Second, several interesting data were not analysed. Information regarding dosages of different antipsychotic was not available. Moreover, antipsychotic combinations can be considered as a heterogeneous group, and the different combinations might be associated with different risks of relapse. However, our sample was not sufficient to determine the effect of specific polytherapy combinations.
Third, our sample may not be representative of schizophrenic patients in all of France and in other countries. However, the proportion of polypharmacy and relapse that are in line with previous studies [3
] may indicate a good representativeness.

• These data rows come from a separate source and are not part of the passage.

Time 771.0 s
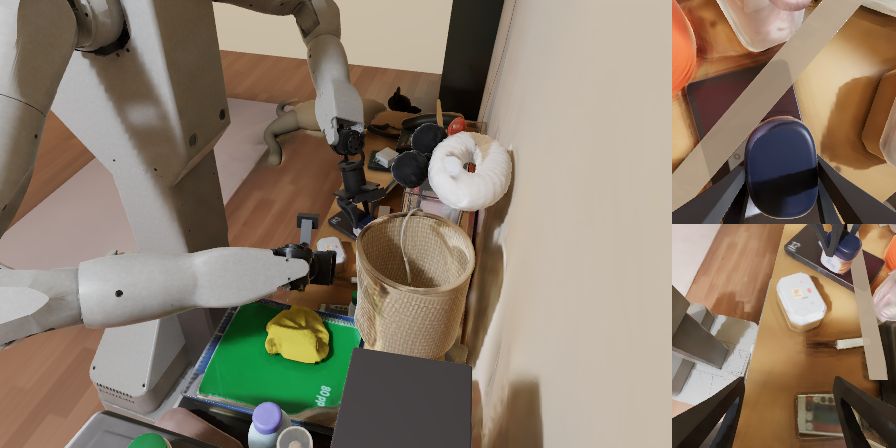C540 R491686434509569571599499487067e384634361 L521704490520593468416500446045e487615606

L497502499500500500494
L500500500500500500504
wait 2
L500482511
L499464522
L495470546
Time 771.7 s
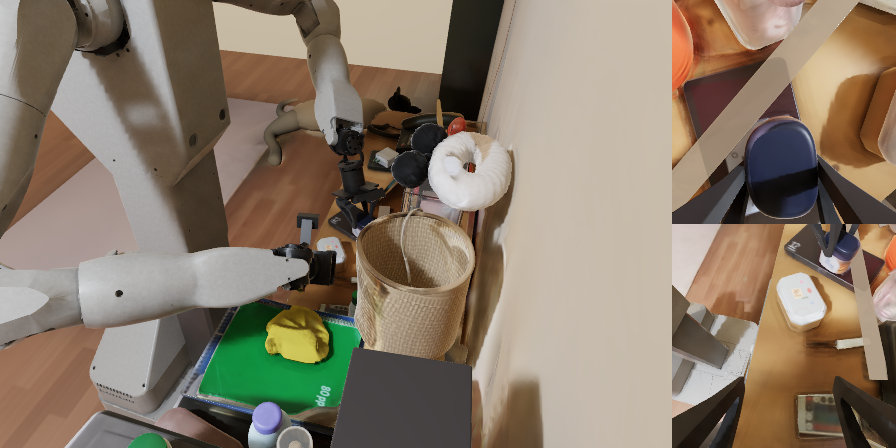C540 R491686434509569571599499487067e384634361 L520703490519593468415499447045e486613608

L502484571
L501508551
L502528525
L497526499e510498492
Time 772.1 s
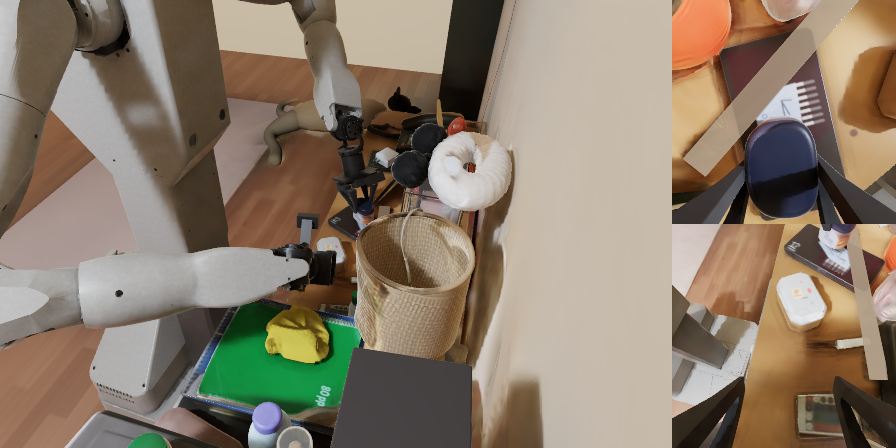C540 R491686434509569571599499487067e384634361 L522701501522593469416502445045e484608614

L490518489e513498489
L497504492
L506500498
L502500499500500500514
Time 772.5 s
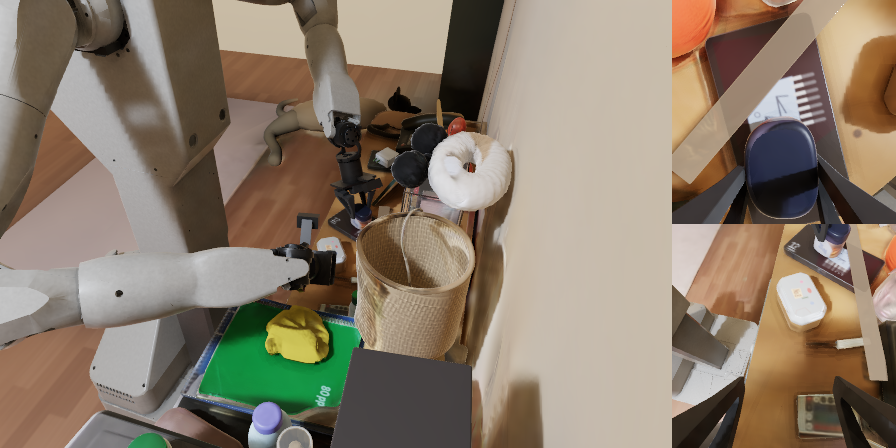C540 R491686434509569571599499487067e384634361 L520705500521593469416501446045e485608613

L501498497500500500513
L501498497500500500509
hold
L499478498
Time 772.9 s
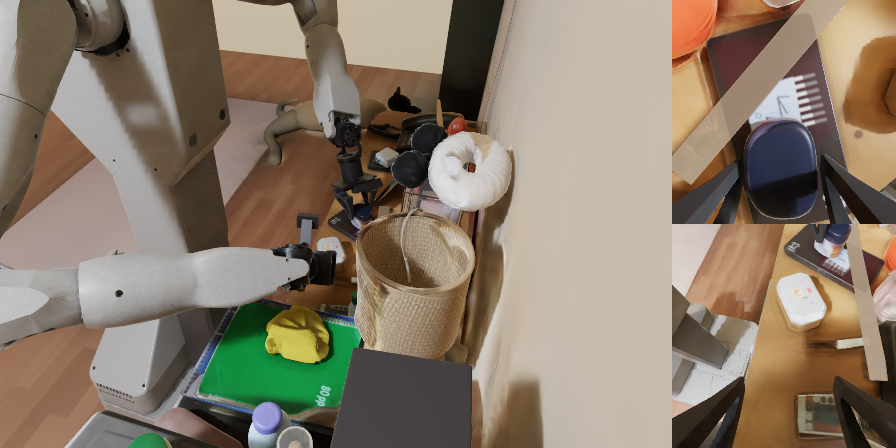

Fourth, it is possible that our study lacked statistical power to detect a difference in the rate of relapse. However, our analytical sample comprised 183 patients, 50 of whom had a relapse. This sample size was larger than that of several published randomised controlled trials designed to test the efficacy of polypharmacy vs. monotherapy, especially when we consider the length of the follow up, which were usually shorter in these prior studies than in our study [2
Finally, a major methodological problem remains in the definition of relapse for schizophrenic patients and the definition of monotherapy and polypharmacy. There are no generally accepted criteria for relapse [42
]. However, we have chosen the most consensual definition in the recent scientific literature [42
]. Methodological issues to be addressed in future trials should include clinically relevant relapse criteria. In the same way, the definitions of monotherapy and polypharmacy are not consensual. We defined the exposure treatment groups at baseline in a standard way: receiving one antipsychotic at baseline, regardless of medication class or molecule, compared with receiving two or more antipsychotics. We assumed that exposure was relatively stable over time and that the occurrence of relapse may be related to the exposure treatment at baseline. The clinical significance of this study should be cautiously interpreted in accordance with this chosen definition.